Musti kepemimpinan Mbah Wongsodimejo sangat baik dengan berbagai kemajuan. Karena, umurnya yang sudah cukup tua. Maka, pada tahun 1945 dilakukanlah pemilihan Kepala Desa. Ada dua kandidat yang maju, yakni Mbah Yosoharjo Lamuk dan Mbah Wangsadiparno (Pangempon). Setelah melalui proses pemilihan, akhirnya Mbah Yosoharjo terpilih. Sayangnya, ada aturan baru dari pemerintah, kepala desaharus bisa menulis. Lantaran, Mbah Yosoharjo tak bisa menulis, maka digantikanlah calon kedua Mbah Wangsadiparno. Tetapi, sama halnya, Mbah Wangsadiparno juga tak bisa menulis. Hingga akhirnya, Wedana mengadakan sayembara kepada penonton, bagi yang bisa menulis maka akan diangkat menjadi Lurah.
- ATMOREJO Priode 1945 – 1979
Mbah Atmorejo terbilang lurah yang paling lama, karena memimpin desa Lamuk sejak tahun 1945 sampai 1979. Prestasi yang dilakukannya, adalah membuka akses jalan, menyewakan tanah untuk kebutuhan desa. Setelah 32 tahun memimpin, dengan usia yang sudah tua dan sistem pemerintahan dirubah, barulah pada tahun 1980 muncul Peraturan Daerah (Perda) pemilihan Kepala Desa.
- ABDUL RAHMAN Priode 1980 – 1988
Mbah Abdul Rahman sebagai Kepala Desa pada tahun 1980. Kepemimpinan itu berjalan hingga 1988. Selama 8 tahun memimpin, Beliau berhasil melakukan pembangunan jalan, bangun SD 2 Lamuk, SD 3 Semanding, serta Jembatan Semanding. Bidang pendidikan mampu membebaskan buta aksara dan buta angka atau 3 B.
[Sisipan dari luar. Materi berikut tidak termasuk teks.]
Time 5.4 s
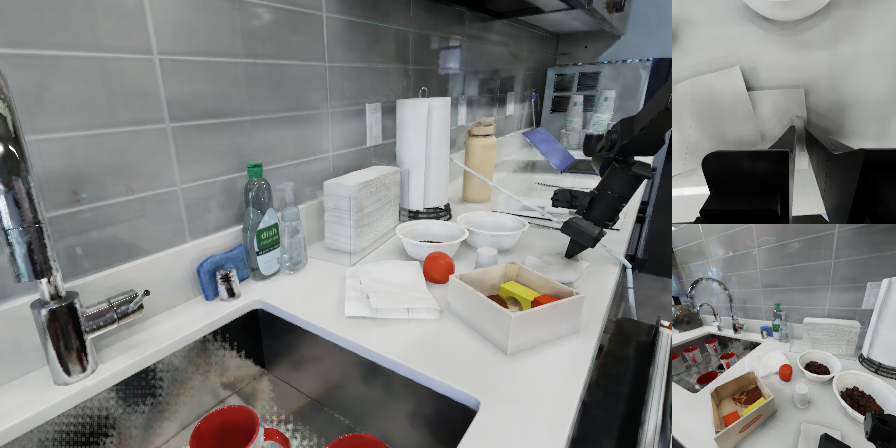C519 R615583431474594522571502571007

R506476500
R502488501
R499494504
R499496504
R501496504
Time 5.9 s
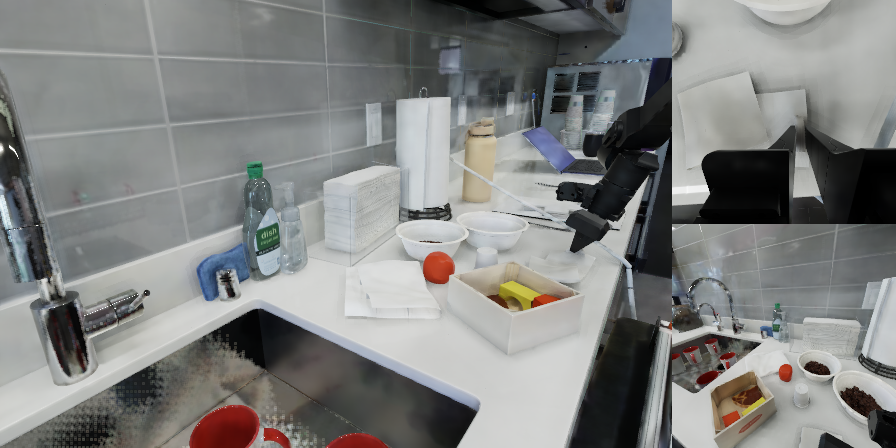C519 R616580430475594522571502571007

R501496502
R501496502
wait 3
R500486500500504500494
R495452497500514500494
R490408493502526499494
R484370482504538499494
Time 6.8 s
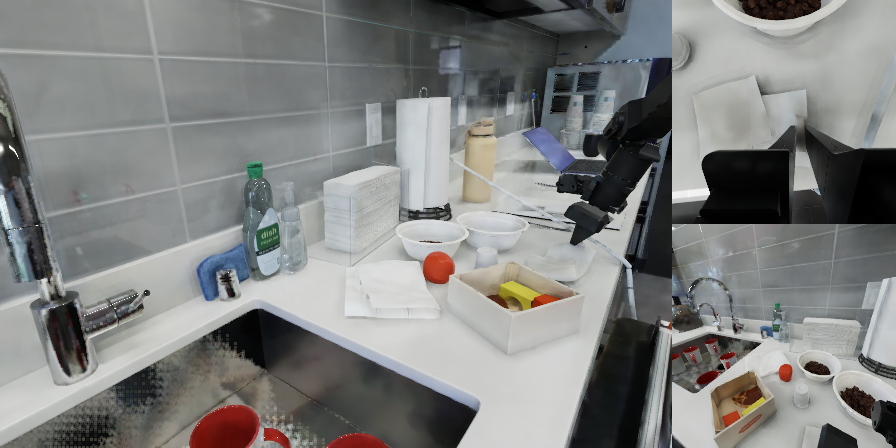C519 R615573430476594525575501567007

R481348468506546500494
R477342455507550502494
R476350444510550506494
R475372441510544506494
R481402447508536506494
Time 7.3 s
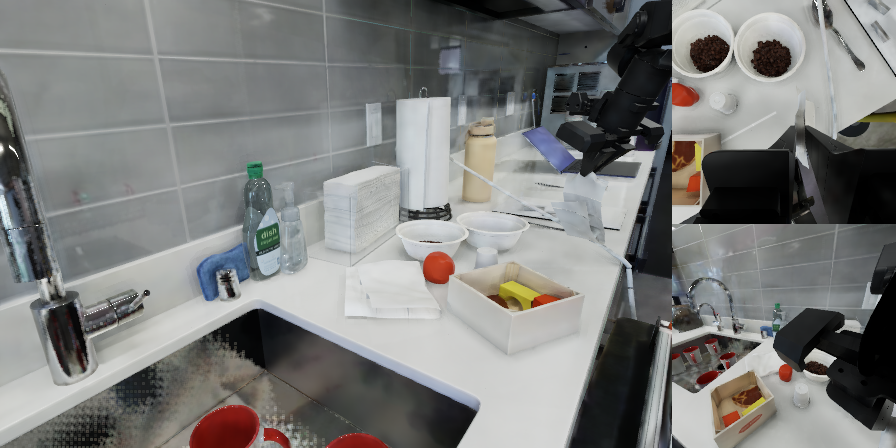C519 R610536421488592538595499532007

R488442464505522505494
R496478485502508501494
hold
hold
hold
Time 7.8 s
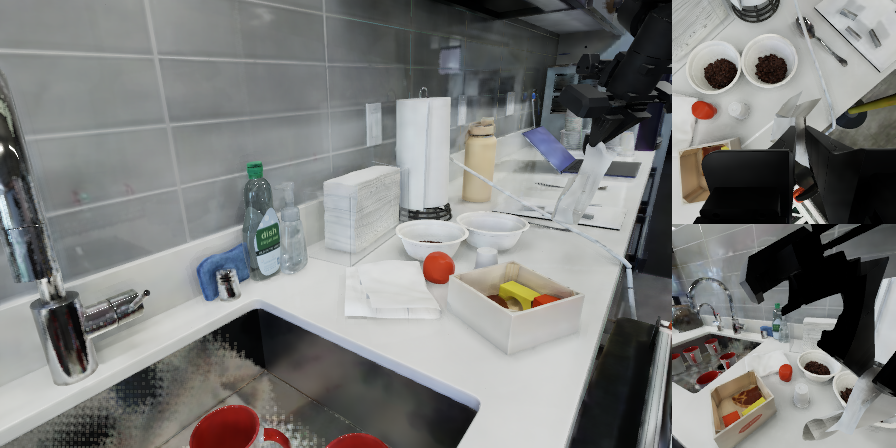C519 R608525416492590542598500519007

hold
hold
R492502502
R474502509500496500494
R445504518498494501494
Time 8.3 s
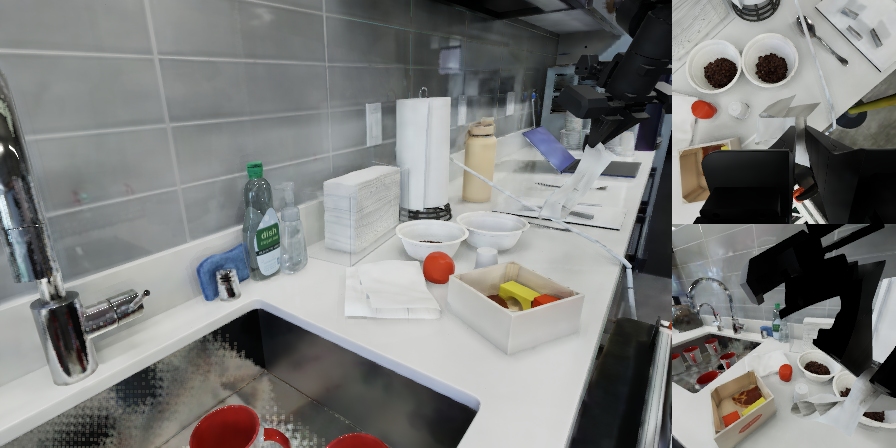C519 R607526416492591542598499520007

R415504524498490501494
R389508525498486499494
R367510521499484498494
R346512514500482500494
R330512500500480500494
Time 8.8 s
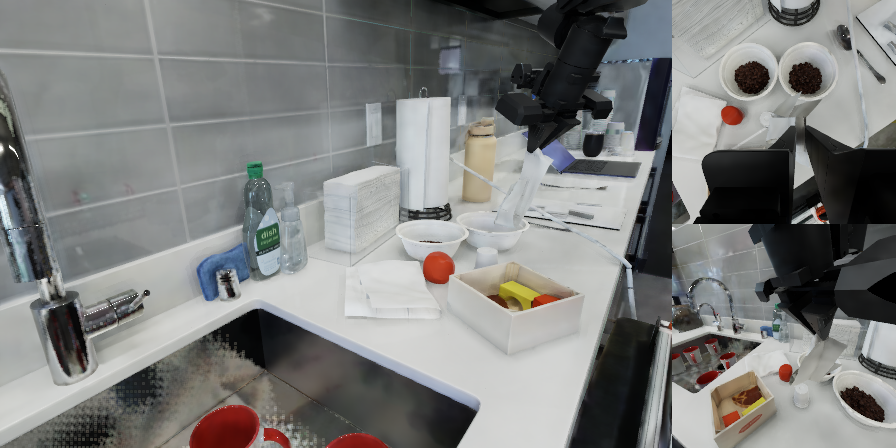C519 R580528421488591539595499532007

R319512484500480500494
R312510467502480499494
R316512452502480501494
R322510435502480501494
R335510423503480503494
- TURMO SUGONO Priode 1989 – 1997
Bapak Sugono memimpin desa Lamuk sejak tahun 1989 hingga 1997. Sempat diera kepemimpinannya, Bapak Sugono ingin melestarikan budaya dengan membangun cungkup yang diduga tempat bersemedinya Mbah Baret. Akan tetapi, setelah dibangun mendapat penolakan dari warga, hingga akhirnya dibakar paksa oleh warganya sendiri. Prestasi yang berhasil diraihnya adalah pembangunan gedung PKK, perbaikan jalan, pembangunan saluran air bersih.
- MUGIYONO Priode 1998 – 2006, 2007 - 2012
Bapak Mugiyono sebagai Kepala Desa Lamuk ditahun 1998. Beliau masih keturunan Mbah Yoso, Bapak Mugiono terbilang cukup lama dalam memimpin desa Lamuk. Karena, Ia dipercaya untuk memimpin warga Lamuk selama 14 tahun dari tahun 1998 hingga 2012. Prestasi yang berhasil diraihnya adalah, rehab SD 1 Lamuk, Pelebaran Lapangan, Pengaspalan Jalan.
Lantaran terbentur aturan setelah dua periode tak boleh maju menjadi Kepala Desa akhirnya di tahun 2012 beliau mengakhiri perjuanganya menjadi Kepala Desa
- ZAENU RASIDI Priode 2012 – Sekarang
Proses pemilihan kepala desa ditahun 2012 mengantarkan Bapak Zainu Rasidi untuk memimpin desa Lamuk sampai saat ini. Beliau bukan kelahiran Lamuk melainkan pendatang dari wonogiri tetapi Beliau mampu menjadi pemimpin di Desa Lamuk sampai saat ini
Prestasi Bapak Zaenu Rasidi yaitu ; Gedung TK dan PAud, Mengangkat Perangkat Muda, Betonisasi, Aspal. Bumdes, Penataan Balai desa, Pelayanan Publik. Pustu. Pendidikan, Meningkat, Perpustakan juara I Jawa Tengah, Posyandu, Lansia, Posyandu Balita. Bumil. Kesenian, pendirian kelompok tani. Hidoponik serta reboisasi dan dapat mengurangi nilai kemiskinan , melakukan upaya penataan lingkungan yang tertib dan aman.